En 2023, il est le 1er aéroport de l’union européenne en termes de passagers et de tonnage de fret et le 10ème aéroport mondial pour le trafic passagers.

Il occupe par ailleurs une place singulière et centrale parmi les aéroports français puisqu’il représente, en France métropolitaine, plus d’1/3 du trafic passagers et plus de 80% du fret avionné.

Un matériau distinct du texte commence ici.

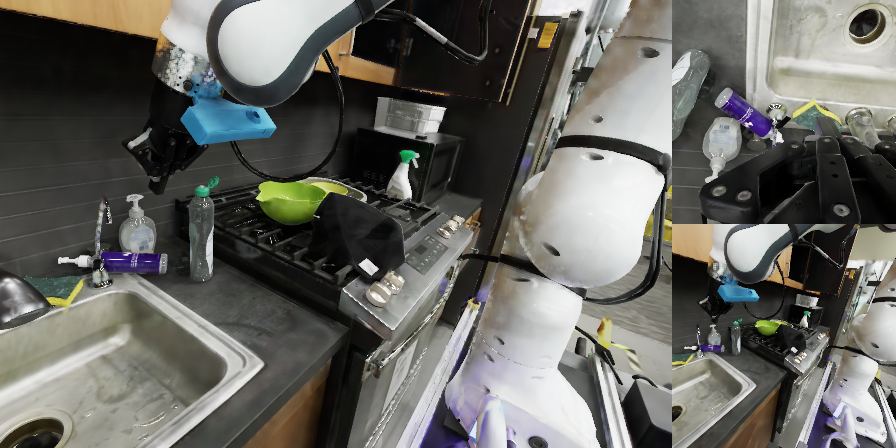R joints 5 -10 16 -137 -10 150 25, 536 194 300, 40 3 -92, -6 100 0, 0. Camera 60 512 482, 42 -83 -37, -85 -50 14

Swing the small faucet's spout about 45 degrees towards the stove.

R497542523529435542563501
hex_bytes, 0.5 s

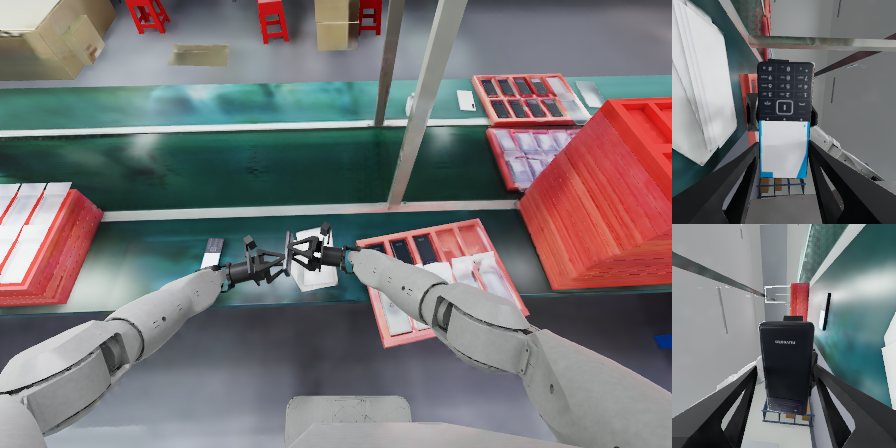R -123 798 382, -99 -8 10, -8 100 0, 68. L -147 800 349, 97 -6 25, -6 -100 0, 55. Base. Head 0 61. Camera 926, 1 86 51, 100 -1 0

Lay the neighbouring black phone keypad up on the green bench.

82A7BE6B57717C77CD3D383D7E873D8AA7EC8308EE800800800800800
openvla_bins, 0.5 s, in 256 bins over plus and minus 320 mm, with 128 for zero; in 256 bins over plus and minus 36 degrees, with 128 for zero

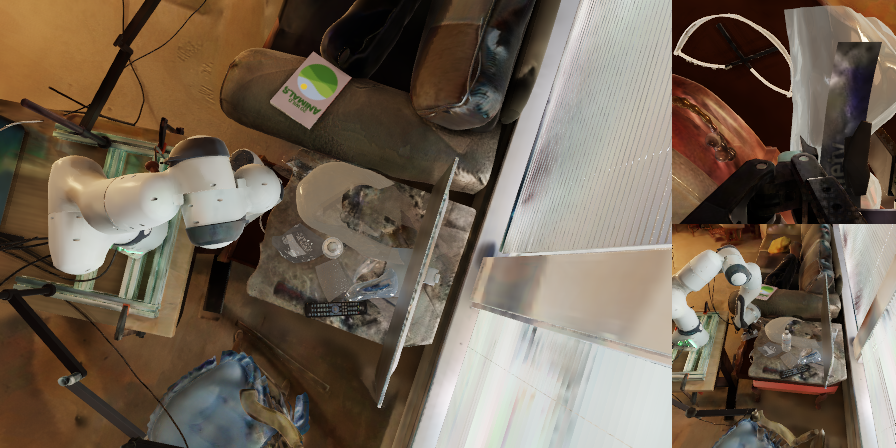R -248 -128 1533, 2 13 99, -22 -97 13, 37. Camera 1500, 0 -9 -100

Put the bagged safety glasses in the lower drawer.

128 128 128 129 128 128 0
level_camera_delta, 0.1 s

Du fait de l’orientation des deux doublets de piste et des vents dominants, les zones les plus touchées par le bruit de l’aéroport sont des zones particulièrement peuplées du territoire du département du Val d’Oise. Ainsi, 90 % de la population comprise dans la carte stratégique de bruit du PPBE en vigueur est sur le territoire du Val d’Oise.

La plateforme est d’ores et déjà soumise à un certain nombre de restrictions afin de limiter les nuisances environnementales. Elles datent pour la plupart de 2003 :

- Applicables 24h/24

  • Interdiction des aéronefs de chapitre 2
  • Interdiction des aéronefs de chapitre 3 avec une marge cumulée < 5 EPNdB

- Applicable sur la plage de nuit (22h – 06h) : Interdiction des aéronefs de chapitre 3 avec une marge cumulée < 10 EPNdB

- Applicables sur le "cœur de nuit"

  • 00h30 – 05h30 : Interdiction des arrivées avec niveau de bruit certifié à l’approche > 104,5 EPNdB
  • 00h00 – 05h00 : Interdiction des départs avec niveau de bruit certifié en survol > 99 EPNdB
    Sur le cœur de nuit s’applique également un plafonnement des créneaux horaires de 00h00 à 05h30.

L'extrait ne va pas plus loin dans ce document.